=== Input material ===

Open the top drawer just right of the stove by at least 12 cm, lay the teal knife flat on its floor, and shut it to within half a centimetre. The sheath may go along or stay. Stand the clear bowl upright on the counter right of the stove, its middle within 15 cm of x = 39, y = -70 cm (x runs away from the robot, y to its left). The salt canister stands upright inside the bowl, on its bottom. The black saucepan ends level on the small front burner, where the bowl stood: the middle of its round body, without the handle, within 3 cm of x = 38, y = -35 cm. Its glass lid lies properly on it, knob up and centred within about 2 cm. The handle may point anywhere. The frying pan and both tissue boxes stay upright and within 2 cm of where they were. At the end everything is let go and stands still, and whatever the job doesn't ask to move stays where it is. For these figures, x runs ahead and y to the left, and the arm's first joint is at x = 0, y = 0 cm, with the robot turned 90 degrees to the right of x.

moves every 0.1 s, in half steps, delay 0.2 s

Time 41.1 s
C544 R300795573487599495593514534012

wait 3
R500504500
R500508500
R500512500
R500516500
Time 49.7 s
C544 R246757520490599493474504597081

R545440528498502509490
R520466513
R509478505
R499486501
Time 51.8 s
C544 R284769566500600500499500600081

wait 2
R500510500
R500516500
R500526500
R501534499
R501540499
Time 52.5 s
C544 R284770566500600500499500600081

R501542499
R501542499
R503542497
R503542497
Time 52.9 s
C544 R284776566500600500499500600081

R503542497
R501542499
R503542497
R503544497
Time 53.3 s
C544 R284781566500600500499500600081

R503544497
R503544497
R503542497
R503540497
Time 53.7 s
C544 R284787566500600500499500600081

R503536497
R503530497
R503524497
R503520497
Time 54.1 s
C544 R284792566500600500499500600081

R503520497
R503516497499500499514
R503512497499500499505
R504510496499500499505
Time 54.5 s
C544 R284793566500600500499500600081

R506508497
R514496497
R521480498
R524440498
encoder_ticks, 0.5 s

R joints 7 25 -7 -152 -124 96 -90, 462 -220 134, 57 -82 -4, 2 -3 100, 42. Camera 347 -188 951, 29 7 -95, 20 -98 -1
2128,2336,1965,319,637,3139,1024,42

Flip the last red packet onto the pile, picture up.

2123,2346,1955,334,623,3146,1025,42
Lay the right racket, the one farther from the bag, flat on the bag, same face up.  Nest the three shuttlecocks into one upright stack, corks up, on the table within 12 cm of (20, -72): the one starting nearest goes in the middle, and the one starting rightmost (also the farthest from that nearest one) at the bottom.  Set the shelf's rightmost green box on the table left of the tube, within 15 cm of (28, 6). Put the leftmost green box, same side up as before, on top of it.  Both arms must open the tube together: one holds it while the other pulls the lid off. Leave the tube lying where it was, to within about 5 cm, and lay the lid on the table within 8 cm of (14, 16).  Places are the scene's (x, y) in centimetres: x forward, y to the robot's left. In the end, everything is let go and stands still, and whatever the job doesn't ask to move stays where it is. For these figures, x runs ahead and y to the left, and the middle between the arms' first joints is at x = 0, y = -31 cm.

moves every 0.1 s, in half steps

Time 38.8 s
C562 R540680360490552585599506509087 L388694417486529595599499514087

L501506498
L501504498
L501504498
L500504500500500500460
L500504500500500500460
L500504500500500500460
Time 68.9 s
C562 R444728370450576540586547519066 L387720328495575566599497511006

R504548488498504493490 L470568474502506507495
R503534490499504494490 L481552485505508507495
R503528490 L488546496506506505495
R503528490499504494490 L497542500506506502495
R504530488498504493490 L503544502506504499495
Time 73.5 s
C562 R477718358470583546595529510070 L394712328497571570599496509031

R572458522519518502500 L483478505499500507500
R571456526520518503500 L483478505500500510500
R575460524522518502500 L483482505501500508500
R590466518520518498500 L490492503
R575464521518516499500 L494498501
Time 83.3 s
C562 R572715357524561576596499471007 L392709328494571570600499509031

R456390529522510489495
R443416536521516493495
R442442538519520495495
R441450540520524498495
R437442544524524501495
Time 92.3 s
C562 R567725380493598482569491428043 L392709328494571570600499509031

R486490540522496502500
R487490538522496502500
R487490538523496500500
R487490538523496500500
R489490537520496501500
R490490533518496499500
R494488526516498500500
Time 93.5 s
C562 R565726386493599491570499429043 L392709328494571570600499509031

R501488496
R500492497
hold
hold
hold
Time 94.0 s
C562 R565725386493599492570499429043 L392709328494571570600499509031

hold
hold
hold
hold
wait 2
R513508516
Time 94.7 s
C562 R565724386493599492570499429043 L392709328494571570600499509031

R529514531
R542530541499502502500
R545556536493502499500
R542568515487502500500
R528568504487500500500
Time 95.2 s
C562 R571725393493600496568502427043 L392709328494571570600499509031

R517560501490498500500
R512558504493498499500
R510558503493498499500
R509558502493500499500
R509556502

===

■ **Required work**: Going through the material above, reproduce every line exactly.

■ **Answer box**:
Open the top drawer just right of the stove by at least 12 cm, lay the teal knife flat on its floor, and shut it to within half a centimetre. The sheath may go along or stay. Stand the clear bowl upright on the counter right of the stove, its middle within 15 cm of x = 39, y = -70 cm (x runs away from the robot, y to its left). The salt canister stands upright inside the bowl, on its bottom. The black saucepan ends level on the small front burner, where the bowl stood: the middle of its round body, without the handle, within 3 cm of x = 38, y = -35 cm. Its glass lid lies properly on it, knob up and centred within about 2 cm. The handle may point anywhere. The frying pan and both tissue boxes stay upright and within 2 cm of where they were. At the end everything is let go and stands still, and whatever the job doesn't ask to move stays where it is. For these figures, x runs ahead and y to the left, and the arm's first joint is at x = 0, y = 0 cm, with the robot turned 90 degrees to the right of x.

moves every 0.1 s, in half steps, delay 0.2 s

Time 41.1 s
C544 R300795573487599495593514534012

wait 3
R500504500
R500508500
R500512500
R500516500
Time 49.7 s
C544 R246757520490599493474504597081

R545440528498502509490
R520466513
R509478505
R499486501
Time 51.8 s
C544 R284769566500600500499500600081

wait 2
R500510500
R500516500
R500526500
R501534499
R501540499
Time 52.5 s
C544 R284770566500600500499500600081

R501542499
R501542499
R503542497
R503542497
Time 52.9 s
C544 R284776566500600500499500600081

R503542497
R501542499
R503542497
R503544497
Time 53.3 s
C544 R284781566500600500499500600081

R503544497
R503544497
R503542497
R503540497
Time 53.7 s
C544 R284787566500600500499500600081

R503536497
R503530497
R503524497
R503520497
Time 54.1 s
C544 R284792566500600500499500600081

R503520497
R503516497499500499514
R503512497499500499505
R504510496499500499505
Time 54.5 s
C544 R284793566500600500499500600081

R506508497
R514496497
R521480498
R524440498
encoder_ticks, 0.5 s

R joints 7 25 -7 -152 -124 96 -90, 462 -220 134, 57 -82 -4, 2 -3 100, 42. Camera 347 -188 951, 29 7 -95, 20 -98 -1
2128,2336,1965,319,637,3139,1024,42

Flip the last red packet onto the pile, picture up.

2123,2346,1955,334,623,3146,1025,42
Lay the right racket, the one farther from the bag, flat on the bag, same face up.  Nest the three shuttlecocks into one upright stack, corks up, on the table within 12 cm of (20, -72): the one starting nearest goes in the middle, and the one starting rightmost (also the farthest from that nearest one) at the bottom.  Set the shelf's rightmost green box on the table left of the tube, within 15 cm of (28, 6). Put the leftmost green box, same side up as before, on top of it.  Both arms must open the tube together: one holds it while the other pulls the lid off. Leave the tube lying where it was, to within about 5 cm, and lay the lid on the table within 8 cm of (14, 16).  Places are the scene's (x, y) in centimetres: x forward, y to the robot's left. In the end, everything is let go and stands still, and whatever the job doesn't ask to move stays where it is. For these figures, x runs ahead and y to the left, and the middle between the arms' first joints is at x = 0, y = -31 cm.

moves every 0.1 s, in half steps

Time 38.8 s
C562 R540680360490552585599506509087 L388694417486529595599499514087

L501506498
L501504498
L501504498
L500504500500500500460
L500504500500500500460
L500504500500500500460
Time 68.9 s
C562 R444728370450576540586547519066 L387720328495575566599497511006

R504548488498504493490 L470568474502506507495
R503534490499504494490 L481552485505508507495
R503528490 L488546496506506505495
R503528490499504494490 L497542500506506502495
R504530488498504493490 L503544502506504499495
Time 73.5 s
C562 R477718358470583546595529510070 L394712328497571570599496509031

R572458522519518502500 L483478505499500507500
R571456526520518503500 L483478505500500510500
R575460524522518502500 L483482505501500508500
R590466518520518498500 L490492503
R575464521518516499500 L494498501
Time 83.3 s
C562 R572715357524561576596499471007 L392709328494571570600499509031

R456390529522510489495
R443416536521516493495
R442442538519520495495
R441450540520524498495
R437442544524524501495
Time 92.3 s
C562 R567725380493598482569491428043 L392709328494571570600499509031

R486490540522496502500
R487490538522496502500
R487490538523496500500
R487490538523496500500
R489490537520496501500
R490490533518496499500
R494488526516498500500
Time 93.5 s
C562 R565726386493599491570499429043 L392709328494571570600499509031

R501488496
R500492497
hold
hold
hold
Time 94.0 s
C562 R565725386493599492570499429043 L392709328494571570600499509031

hold
hold
hold
hold
wait 2
R513508516
Time 94.7 s
C562 R565724386493599492570499429043 L392709328494571570600499509031

R529514531
R542530541499502502500
R545556536493502499500
R542568515487502500500
R528568504487500500500
Time 95.2 s
C562 R571725393493600496568502427043 L392709328494571570600499509031

R517560501490498500500
R512558504493498499500
R510558503493498499500
R509558502493500499500
R509556502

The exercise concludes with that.